考虑 3 面，把 \(\prod k\) 扔到指数位置，有：

\[\large \prod_{i=1}^{a}\prod_{j=1}^{b}\prod_{k=1}^{c} i^{i\times j\times k} = \prod_{i=1}^{a}\prod_{j=1}^{b}i^{\left(i\times j\times \sum\limits_{k = 1}^{c} k\right)} \]

再把 \(\prod j\) 也扔到指数位置，引入 \(\operatorname{sum}(n) = \sum_{i=1}^{n} i = \frac{n(n+1)}{2}\)，原式等于：

\[\left(\prod_{i=1}^{a}i^i\right)^{\operatorname{sum}(b)\times \operatorname{sum}(c)} \]

预处理 \(i^i\) 的前缀积，复杂度 \(O(n\log n)\)。
指数可以 \(O(1)\) 算出，然后快速幂，单次时间复杂度 \(O(\log n)\)。

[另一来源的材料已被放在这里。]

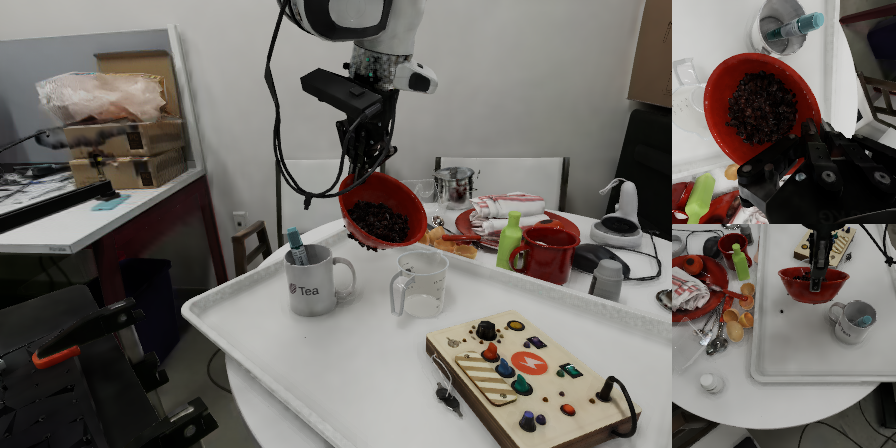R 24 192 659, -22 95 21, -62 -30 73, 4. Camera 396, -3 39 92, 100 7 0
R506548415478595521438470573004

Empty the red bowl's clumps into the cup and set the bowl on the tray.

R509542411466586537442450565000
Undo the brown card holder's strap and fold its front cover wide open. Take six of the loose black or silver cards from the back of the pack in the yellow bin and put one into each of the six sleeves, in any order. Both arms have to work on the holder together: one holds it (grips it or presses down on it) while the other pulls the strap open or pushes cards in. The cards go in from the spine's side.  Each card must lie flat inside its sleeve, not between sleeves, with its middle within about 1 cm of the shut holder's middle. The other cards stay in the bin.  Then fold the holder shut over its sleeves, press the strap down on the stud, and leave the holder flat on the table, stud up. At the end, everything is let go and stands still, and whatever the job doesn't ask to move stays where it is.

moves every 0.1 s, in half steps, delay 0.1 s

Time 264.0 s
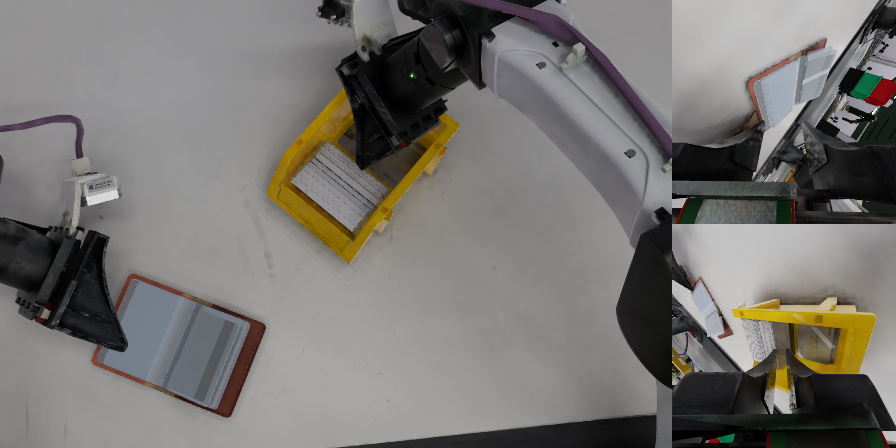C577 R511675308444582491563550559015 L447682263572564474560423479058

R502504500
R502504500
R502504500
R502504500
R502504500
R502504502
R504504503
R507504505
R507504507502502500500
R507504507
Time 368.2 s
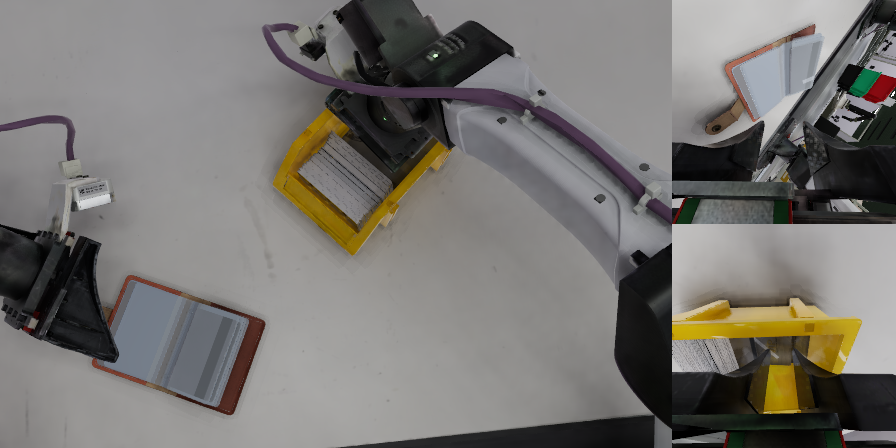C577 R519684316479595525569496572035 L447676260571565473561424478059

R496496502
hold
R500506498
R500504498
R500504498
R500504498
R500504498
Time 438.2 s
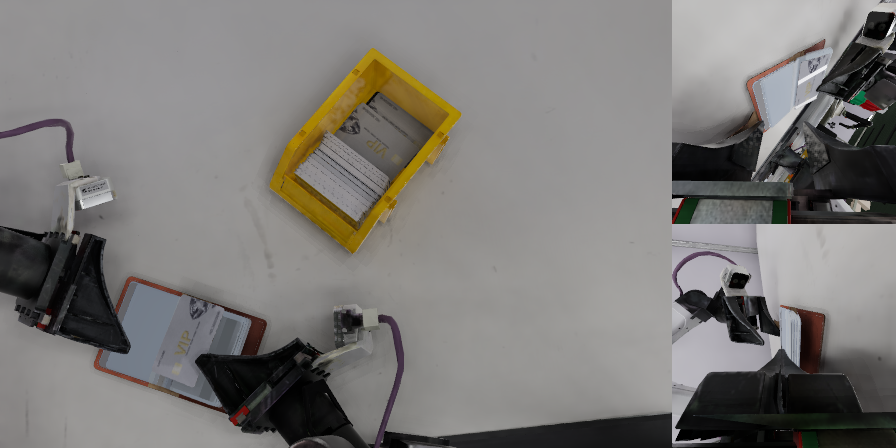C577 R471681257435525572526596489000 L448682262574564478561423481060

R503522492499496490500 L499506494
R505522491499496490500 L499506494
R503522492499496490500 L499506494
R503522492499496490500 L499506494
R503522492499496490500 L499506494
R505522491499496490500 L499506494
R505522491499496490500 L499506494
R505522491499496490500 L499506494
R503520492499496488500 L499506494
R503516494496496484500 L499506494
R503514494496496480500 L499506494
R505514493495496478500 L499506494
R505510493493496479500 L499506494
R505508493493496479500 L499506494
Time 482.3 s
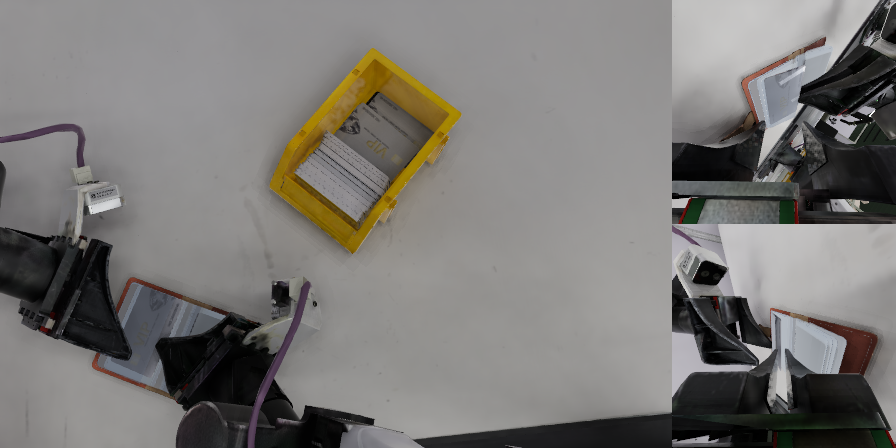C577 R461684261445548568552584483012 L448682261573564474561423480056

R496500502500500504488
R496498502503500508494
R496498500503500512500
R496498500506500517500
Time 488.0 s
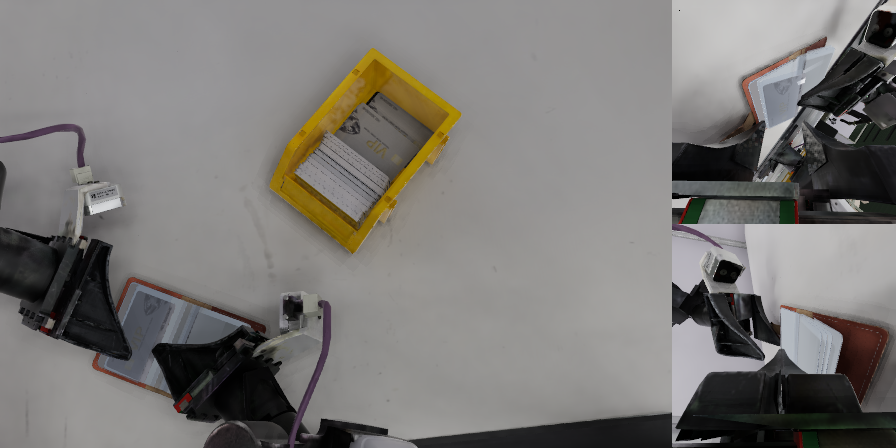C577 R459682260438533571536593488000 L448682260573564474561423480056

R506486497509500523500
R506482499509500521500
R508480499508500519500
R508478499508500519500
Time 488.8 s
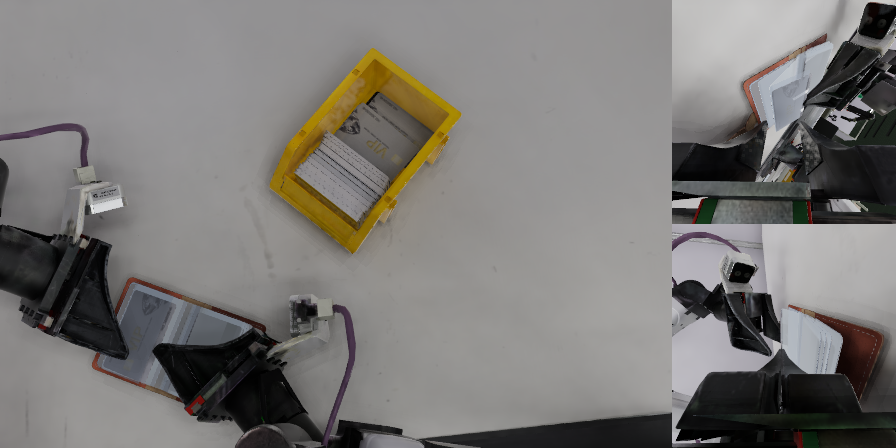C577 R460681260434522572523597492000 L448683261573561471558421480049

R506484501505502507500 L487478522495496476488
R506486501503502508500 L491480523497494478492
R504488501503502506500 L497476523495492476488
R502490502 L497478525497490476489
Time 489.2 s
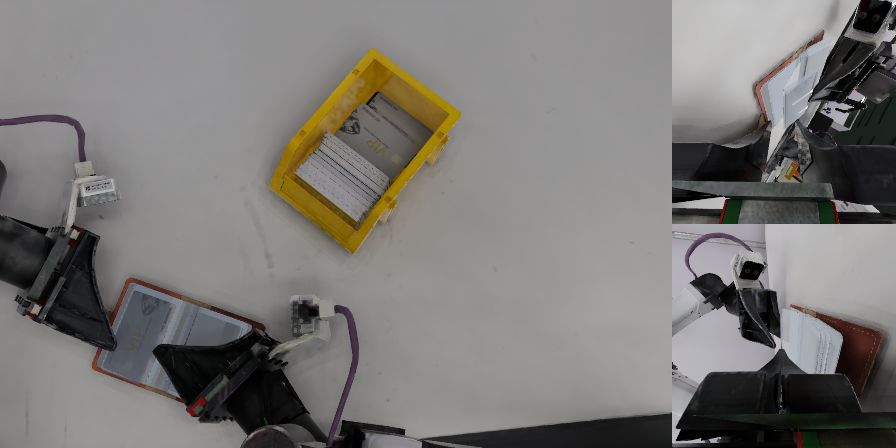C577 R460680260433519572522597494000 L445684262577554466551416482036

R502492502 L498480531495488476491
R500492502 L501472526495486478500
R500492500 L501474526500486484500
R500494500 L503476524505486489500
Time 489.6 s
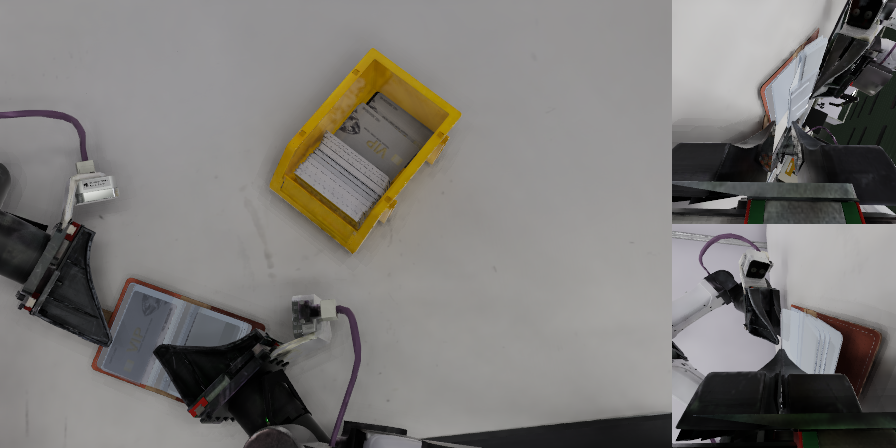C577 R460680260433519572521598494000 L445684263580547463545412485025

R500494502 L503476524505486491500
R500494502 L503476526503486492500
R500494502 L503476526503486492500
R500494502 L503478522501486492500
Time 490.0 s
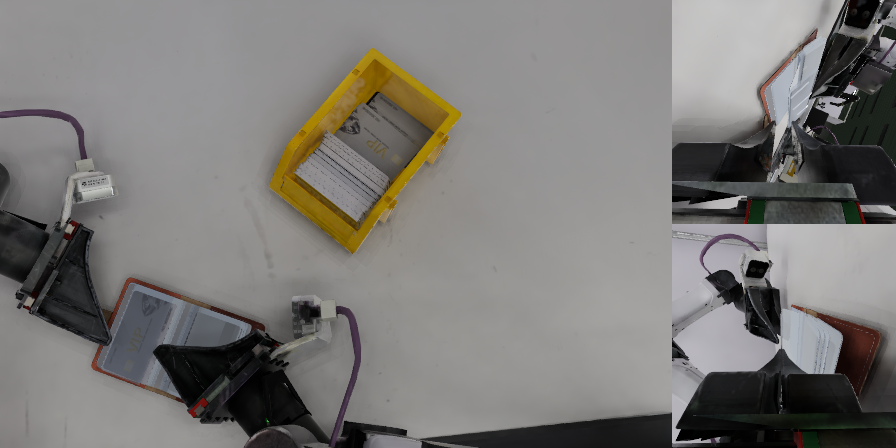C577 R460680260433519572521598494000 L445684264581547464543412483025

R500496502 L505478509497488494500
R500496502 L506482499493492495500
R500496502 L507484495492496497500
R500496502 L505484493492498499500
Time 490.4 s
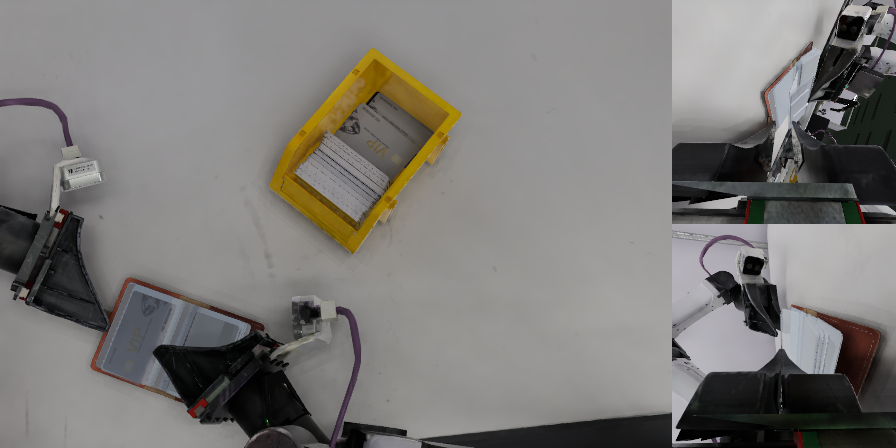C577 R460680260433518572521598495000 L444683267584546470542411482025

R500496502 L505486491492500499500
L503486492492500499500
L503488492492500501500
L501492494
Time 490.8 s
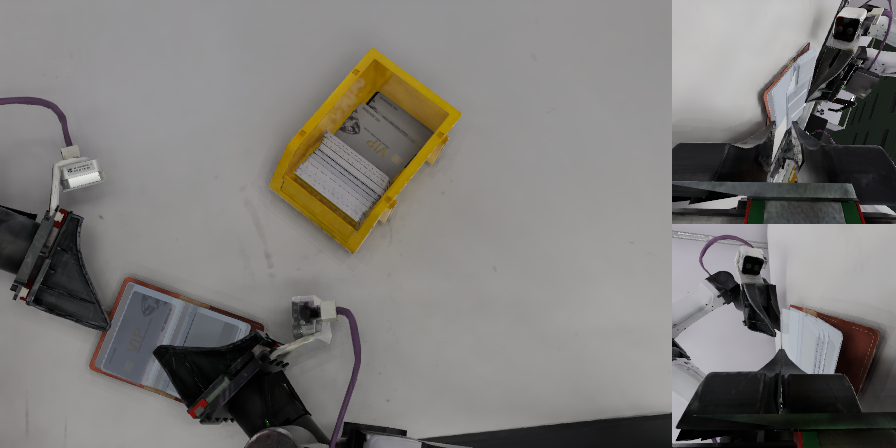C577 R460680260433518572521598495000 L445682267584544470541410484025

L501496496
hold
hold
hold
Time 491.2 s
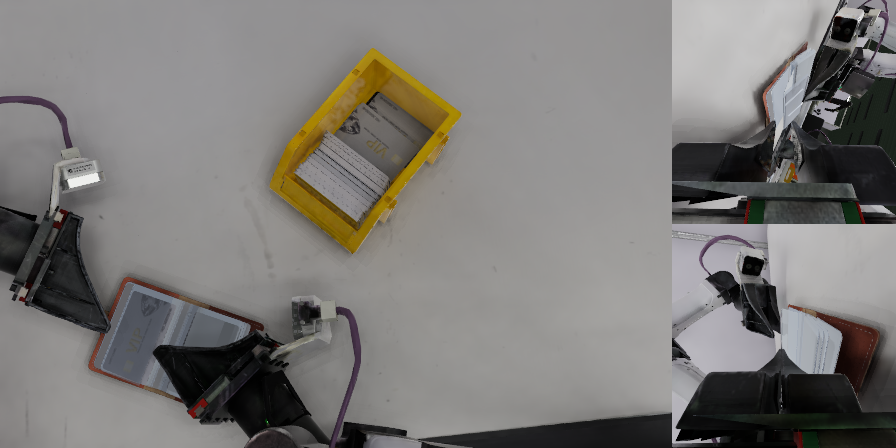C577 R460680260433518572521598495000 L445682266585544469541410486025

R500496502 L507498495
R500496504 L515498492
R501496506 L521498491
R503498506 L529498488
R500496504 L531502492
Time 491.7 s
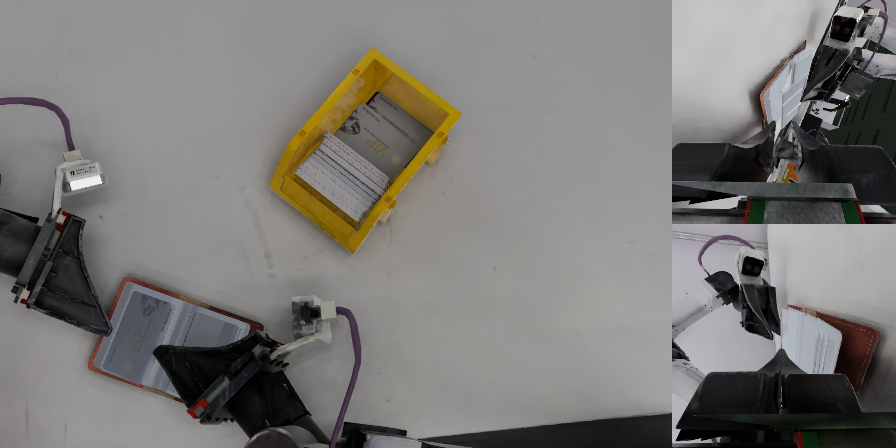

根据费马小定理，指数需要对 \(p - 1\) 取模。注意 \(p-1\) 不是质数，计算 \(\operatorname{sum}\) 时不能用逆元，但乘不爆 LL，直接算就行。

---

再考虑 4 面，发现 \(k\) 与 \(\gcd\) 无关，则同样把 \(\prod k\) 扔到指数位置，则有：

\[\large \begin{aligned} &\prod_{i=1}^{a}\prod_{j=1}^{b}\prod_{k=1}^{c} \gcd(i,j)^{i\times j\times k}\\ =& \left(\prod_{i=1}^a\prod_{j=1}^b\gcd(i,j)^{i\times j}\right)^{\operatorname{sum}(c)} \end{aligned}\]

套路地枚举 \(\gcd\)，原式等于：

\[\large \left(\prod_{d=1}d^{\left(\sum\limits_{i=1}^a \sum\limits_{j=1}^b i\times j[\gcd(i,j)=d]\right)}\right)^{\operatorname{sum}(c)} \]

大力化简指数，有：

\[\large \begin{aligned} &\sum\limits_{i=1}^a \sum\limits_{j=1}^b i\times j[\gcd(i,j)=d]\\ =& d^2 \sum\limits_{i=1}^{\left\lfloor\frac{a}{d}\right\rfloor} \sum\limits_{j=1}^{\left\lfloor\frac{b}{d}\right\rfloor} i\times j[\gcd(i,j)=1\\ =& d^2 \sum\limits_{i=1}^{\left\lfloor\frac{a}{d}\right\rfloor} i \sum\limits_{j=1}^{\left\lfloor\frac{b}{d}\right\rfloor} j\sum\limits_{t|\gcd(i,j)}\mu(t)\\ =& d^2 \sum\limits_{i=1}^{\left\lfloor\frac{a}{d}\right\rfloor} i \sum\limits_{j=1}^{\left\lfloor\frac{b}{d}\right\rfloor} j\sum\limits_{k|\gcd(i,j)}\mu(k)\\ =& d^2 \sum\limits_{k=1}\mu(k)\sum\limits_{i=1}^{\left\lfloor\frac{a}{d}\right\rfloor} i[k|i] \sum\limits_{j=1}^{\left\lfloor\frac{b}{d}\right\rfloor} j[k|j]\\ =& d^2 \sum\limits_{k=1}k^2\mu(k)\sum\limits_{i=1}^{\left\lfloor\frac{a}{kd}\right\rfloor} i\sum\limits_{j=1}^{\left\lfloor\frac{b}{kd}\right\rfloor} j\\ =& d^2\sum\limits_{k=1}k^2\mu(k)\operatorname{sum}{\left(\left\lfloor\frac{a}{kd}\right\rfloor\right)} \operatorname{sum}{\left(\left\lfloor\frac{b}{kd}\right\rfloor\right)}\\ \end{aligned}\]

指数化不动了，代回原式，原式等于：

\[\large \left(\prod_{d=1}d^{\left(d^2\sum\limits_{k=1}k^2\mu(k)\operatorname{sum}{\left(\left\lfloor\frac{a}{kd}\right\rfloor\right)} \operatorname{sum}{\left(\left\lfloor\frac{b}{kd}\right\rfloor\right)}\right)}\right)^{\operatorname{sum}(c)} \]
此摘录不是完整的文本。